Canada Markets
November Canola Showing Signs of Resilience
November canola settled $13.40/metric ton lower at $700.90/mt on Thursday, a second daily loss, after failing to test the recent April 10 high of $724/mt during Wednesday's session.
Despite the weakness that totals $15.50/mt over two sessions, the November contract is up $7/mt after four days of trade, poised for its first higher close on the weekly chart in three weeks. This comes at a time when the old-crop July canola contract is currently $8.40/mt lower this week, new-crop soybean oil is showing a modest gain over four sessions and both new-crop soybeans and soymeal are showing very modest losses.

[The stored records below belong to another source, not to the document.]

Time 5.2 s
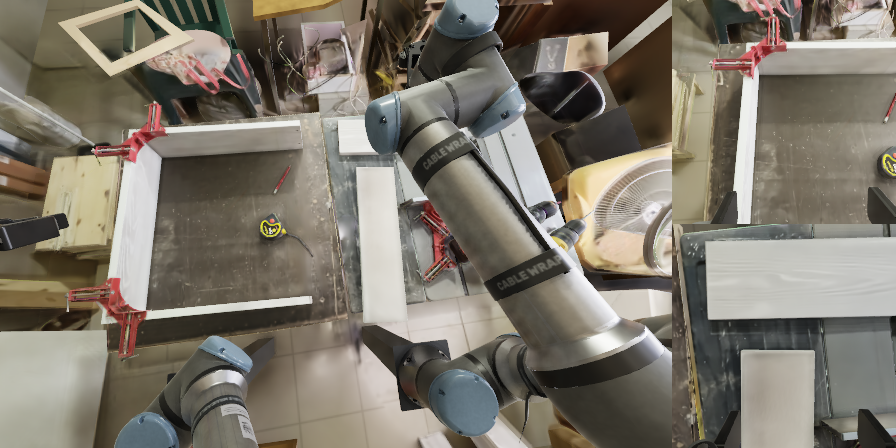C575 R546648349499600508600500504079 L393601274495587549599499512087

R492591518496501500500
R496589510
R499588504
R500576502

Since mid-March, the November contract has traded over a $64.40/mt range, with today's move resulting in a move back below the midpoint of this range, or the 50% retracement of the move from the March low to April high of $706.60/mt.

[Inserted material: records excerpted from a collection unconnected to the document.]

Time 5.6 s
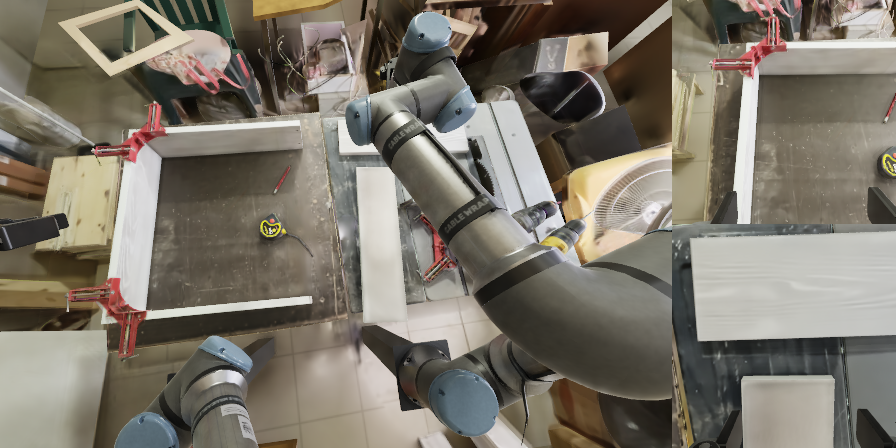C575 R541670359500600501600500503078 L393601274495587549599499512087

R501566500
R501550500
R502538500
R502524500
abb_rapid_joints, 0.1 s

At the same time, trade bounced from a low of $700.30/mt this session, settling close to the 61.8% retracement of the move from the March low to April high which is calculated at $701/mt. A continued breach of this support could lead to a slide to the April low of $688.60/mt.

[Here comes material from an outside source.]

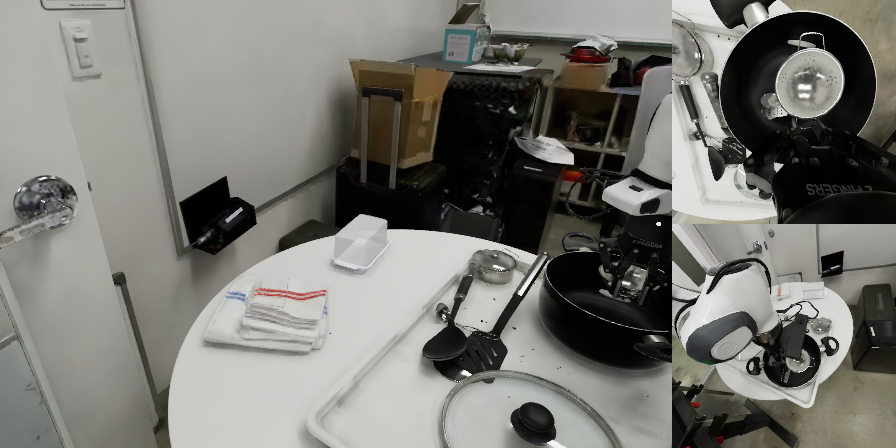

While the stochastic momentum indicators (first study) on the daily chart are seen gradually rolling over, the weekly chart shows these indicators in oversold territory, which will act to slow noncommercial selling.
The lower study shows the Nov23/Jan24 contract spread narrowing slightly to minus $4.90/mt this session. This is close to the weakest spread seen in nearly months while showing signs of stabilizing after weakening over the past four sessions.
Uncertainty remains ahead of Statistics Canada's April 26 release of planting intentions, which could prove supportive over the upcoming days.